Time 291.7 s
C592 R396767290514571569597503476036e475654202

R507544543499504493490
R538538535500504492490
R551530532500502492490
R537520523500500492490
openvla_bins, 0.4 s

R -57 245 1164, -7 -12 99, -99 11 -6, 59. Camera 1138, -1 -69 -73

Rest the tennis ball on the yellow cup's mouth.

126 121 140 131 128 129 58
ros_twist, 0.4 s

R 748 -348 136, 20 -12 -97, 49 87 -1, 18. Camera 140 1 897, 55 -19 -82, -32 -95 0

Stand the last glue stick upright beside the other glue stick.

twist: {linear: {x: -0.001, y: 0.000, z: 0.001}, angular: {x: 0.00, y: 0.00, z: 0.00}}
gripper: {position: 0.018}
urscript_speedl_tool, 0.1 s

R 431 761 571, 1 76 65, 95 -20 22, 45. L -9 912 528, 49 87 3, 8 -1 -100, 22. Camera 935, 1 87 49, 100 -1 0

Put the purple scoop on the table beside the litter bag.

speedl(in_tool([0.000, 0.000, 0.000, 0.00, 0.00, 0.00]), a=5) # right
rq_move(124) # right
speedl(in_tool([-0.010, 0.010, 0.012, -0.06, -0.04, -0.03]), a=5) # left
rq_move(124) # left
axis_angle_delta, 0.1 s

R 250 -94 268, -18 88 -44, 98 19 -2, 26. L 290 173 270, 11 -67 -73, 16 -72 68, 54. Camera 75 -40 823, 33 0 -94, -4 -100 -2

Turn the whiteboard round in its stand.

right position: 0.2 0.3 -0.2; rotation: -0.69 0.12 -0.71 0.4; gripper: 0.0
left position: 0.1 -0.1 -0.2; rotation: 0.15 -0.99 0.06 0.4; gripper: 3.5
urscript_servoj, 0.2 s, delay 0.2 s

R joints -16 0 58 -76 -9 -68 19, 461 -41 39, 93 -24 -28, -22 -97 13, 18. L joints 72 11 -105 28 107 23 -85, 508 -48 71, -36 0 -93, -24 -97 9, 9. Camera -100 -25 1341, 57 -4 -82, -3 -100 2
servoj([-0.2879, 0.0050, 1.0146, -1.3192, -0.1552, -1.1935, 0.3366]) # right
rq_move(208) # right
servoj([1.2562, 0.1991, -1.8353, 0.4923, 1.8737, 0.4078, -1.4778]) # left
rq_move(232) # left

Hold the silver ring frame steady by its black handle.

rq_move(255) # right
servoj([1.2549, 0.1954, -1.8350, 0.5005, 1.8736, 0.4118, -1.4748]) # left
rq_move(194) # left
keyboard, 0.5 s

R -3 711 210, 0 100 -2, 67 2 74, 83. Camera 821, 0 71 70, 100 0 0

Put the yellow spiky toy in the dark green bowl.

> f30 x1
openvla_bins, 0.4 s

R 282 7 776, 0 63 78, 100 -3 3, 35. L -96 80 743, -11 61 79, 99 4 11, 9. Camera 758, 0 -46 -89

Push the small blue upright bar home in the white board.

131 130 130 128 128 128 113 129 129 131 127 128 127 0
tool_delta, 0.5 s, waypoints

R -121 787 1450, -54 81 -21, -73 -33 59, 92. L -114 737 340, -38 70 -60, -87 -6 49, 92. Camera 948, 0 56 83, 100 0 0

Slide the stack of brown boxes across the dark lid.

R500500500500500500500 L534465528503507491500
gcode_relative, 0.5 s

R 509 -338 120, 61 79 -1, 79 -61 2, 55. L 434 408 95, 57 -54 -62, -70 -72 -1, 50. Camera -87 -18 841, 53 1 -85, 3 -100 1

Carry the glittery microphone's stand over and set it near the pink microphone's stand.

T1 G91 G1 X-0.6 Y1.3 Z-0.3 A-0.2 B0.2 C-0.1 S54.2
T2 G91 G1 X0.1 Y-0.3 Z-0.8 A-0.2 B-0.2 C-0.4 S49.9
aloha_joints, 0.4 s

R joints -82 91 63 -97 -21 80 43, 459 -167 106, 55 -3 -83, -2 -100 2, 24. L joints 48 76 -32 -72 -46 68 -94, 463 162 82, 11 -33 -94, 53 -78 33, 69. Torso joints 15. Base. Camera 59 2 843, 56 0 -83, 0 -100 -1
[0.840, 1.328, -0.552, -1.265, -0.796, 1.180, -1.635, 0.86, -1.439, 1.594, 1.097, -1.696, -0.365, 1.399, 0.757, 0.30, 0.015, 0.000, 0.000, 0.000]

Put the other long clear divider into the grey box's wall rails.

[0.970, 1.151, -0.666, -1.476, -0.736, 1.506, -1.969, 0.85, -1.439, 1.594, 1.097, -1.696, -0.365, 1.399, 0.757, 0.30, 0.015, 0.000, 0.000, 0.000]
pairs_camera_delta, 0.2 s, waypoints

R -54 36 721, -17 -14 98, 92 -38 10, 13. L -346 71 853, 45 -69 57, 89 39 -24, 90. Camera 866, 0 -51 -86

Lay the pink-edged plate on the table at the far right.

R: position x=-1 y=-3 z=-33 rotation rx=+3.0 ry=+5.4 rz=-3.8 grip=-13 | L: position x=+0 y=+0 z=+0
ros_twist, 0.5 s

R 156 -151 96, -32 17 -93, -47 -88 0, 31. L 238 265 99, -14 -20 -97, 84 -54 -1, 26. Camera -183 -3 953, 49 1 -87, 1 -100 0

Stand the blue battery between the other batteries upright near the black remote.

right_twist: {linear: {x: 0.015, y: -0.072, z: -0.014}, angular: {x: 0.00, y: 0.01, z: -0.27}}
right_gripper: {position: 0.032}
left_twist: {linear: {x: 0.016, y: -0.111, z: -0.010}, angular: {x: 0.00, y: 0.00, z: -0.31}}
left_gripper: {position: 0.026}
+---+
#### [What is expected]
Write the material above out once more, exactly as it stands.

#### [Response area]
Time 291.7 s
C592 R396767290514571569597503476036e475654202

R507544543499504493490
R538538535500504492490
R551530532500502492490
R537520523500500492490
openvla_bins, 0.4 s

R -57 245 1164, -7 -12 99, -99 11 -6, 59. Camera 1138, -1 -69 -73

Rest the tennis ball on the yellow cup's mouth.

126 121 140 131 128 129 58
ros_twist, 0.4 s

R 748 -348 136, 20 -12 -97, 49 87 -1, 18. Camera 140 1 897, 55 -19 -82, -32 -95 0

Stand the last glue stick upright beside the other glue stick.

twist: {linear: {x: -0.001, y: 0.000, z: 0.001}, angular: {x: 0.00, y: 0.00, z: 0.00}}
gripper: {position: 0.018}
urscript_speedl_tool, 0.1 s

R 431 761 571, 1 76 65, 95 -20 22, 45. L -9 912 528, 49 87 3, 8 -1 -100, 22. Camera 935, 1 87 49, 100 -1 0

Put the purple scoop on the table beside the litter bag.

speedl(in_tool([0.000, 0.000, 0.000, 0.00, 0.00, 0.00]), a=5) # right
rq_move(124) # right
speedl(in_tool([-0.010, 0.010, 0.012, -0.06, -0.04, -0.03]), a=5) # left
rq_move(124) # left
axis_angle_delta, 0.1 s

R 250 -94 268, -18 88 -44, 98 19 -2, 26. L 290 173 270, 11 -67 -73, 16 -72 68, 54. Camera 75 -40 823, 33 0 -94, -4 -100 -2

Turn the whiteboard round in its stand.

right position: 0.2 0.3 -0.2; rotation: -0.69 0.12 -0.71 0.4; gripper: 0.0
left position: 0.1 -0.1 -0.2; rotation: 0.15 -0.99 0.06 0.4; gripper: 3.5
urscript_servoj, 0.2 s, delay 0.2 s

R joints -16 0 58 -76 -9 -68 19, 461 -41 39, 93 -24 -28, -22 -97 13, 18. L joints 72 11 -105 28 107 23 -85, 508 -48 71, -36 0 -93, -24 -97 9, 9. Camera -100 -25 1341, 57 -4 -82, -3 -100 2
servoj([-0.2879, 0.0050, 1.0146, -1.3192, -0.1552, -1.1935, 0.3366]) # right
rq_move(208) # right
servoj([1.2562, 0.1991, -1.8353, 0.4923, 1.8737, 0.4078, -1.4778]) # left
rq_move(232) # left

Hold the silver ring frame steady by its black handle.

rq_move(255) # right
servoj([1.2549, 0.1954, -1.8350, 0.5005, 1.8736, 0.4118, -1.4748]) # left
rq_move(194) # left
keyboard, 0.5 s

R -3 711 210, 0 100 -2, 67 2 74, 83. Camera 821, 0 71 70, 100 0 0

Put the yellow spiky toy in the dark green bowl.

> f30 x1
openvla_bins, 0.4 s

R 282 7 776, 0 63 78, 100 -3 3, 35. L -96 80 743, -11 61 79, 99 4 11, 9. Camera 758, 0 -46 -89

Push the small blue upright bar home in the white board.

131 130 130 128 128 128 113 129 129 131 127 128 127 0
tool_delta, 0.5 s, waypoints

R -121 787 1450, -54 81 -21, -73 -33 59, 92. L -114 737 340, -38 70 -60, -87 -6 49, 92. Camera 948, 0 56 83, 100 0 0

Slide the stack of brown boxes across the dark lid.

R500500500500500500500 L534465528503507491500
gcode_relative, 0.5 s

R 509 -338 120, 61 79 -1, 79 -61 2, 55. L 434 408 95, 57 -54 -62, -70 -72 -1, 50. Camera -87 -18 841, 53 1 -85, 3 -100 1

Carry the glittery microphone's stand over and set it near the pink microphone's stand.

T1 G91 G1 X-0.6 Y1.3 Z-0.3 A-0.2 B0.2 C-0.1 S54.2
T2 G91 G1 X0.1 Y-0.3 Z-0.8 A-0.2 B-0.2 C-0.4 S49.9
aloha_joints, 0.4 s

R joints -82 91 63 -97 -21 80 43, 459 -167 106, 55 -3 -83, -2 -100 2, 24. L joints 48 76 -32 -72 -46 68 -94, 463 162 82, 11 -33 -94, 53 -78 33, 69. Torso joints 15. Base. Camera 59 2 843, 56 0 -83, 0 -100 -1
[0.840, 1.328, -0.552, -1.265, -0.796, 1.180, -1.635, 0.86, -1.439, 1.594, 1.097, -1.696, -0.365, 1.399, 0.757, 0.30, 0.015, 0.000, 0.000, 0.000]

Put the other long clear divider into the grey box's wall rails.

[0.970, 1.151, -0.666, -1.476, -0.736, 1.506, -1.969, 0.85, -1.439, 1.594, 1.097, -1.696, -0.365, 1.399, 0.757, 0.30, 0.015, 0.000, 0.000, 0.000]
pairs_camera_delta, 0.2 s, waypoints

R -54 36 721, -17 -14 98, 92 -38 10, 13. L -346 71 853, 45 -69 57, 89 39 -24, 90. Camera 866, 0 -51 -86

Lay the pink-edged plate on the table at the far right.

R: position x=-1 y=-3 z=-33 rotation rx=+3.0 ry=+5.4 rz=-3.8 grip=-13 | L: position x=+0 y=+0 z=+0
ros_twist, 0.5 s

R 156 -151 96, -32 17 -93, -47 -88 0, 31. L 238 265 99, -14 -20 -97, 84 -54 -1, 26. Camera -183 -3 953, 49 1 -87, 1 -100 0

Stand the blue battery between the other batteries upright near the black remote.

right_twist: {linear: {x: 0.015, y: -0.072, z: -0.014}, angular: {x: 0.00, y: 0.01, z: -0.27}}
right_gripper: {position: 0.032}
left_twist: {linear: {x: 0.016, y: -0.111, z: -0.010}, angular: {x: 0.00, y: 0.00, z: -0.31}}
left_gripper: {position: 0.026}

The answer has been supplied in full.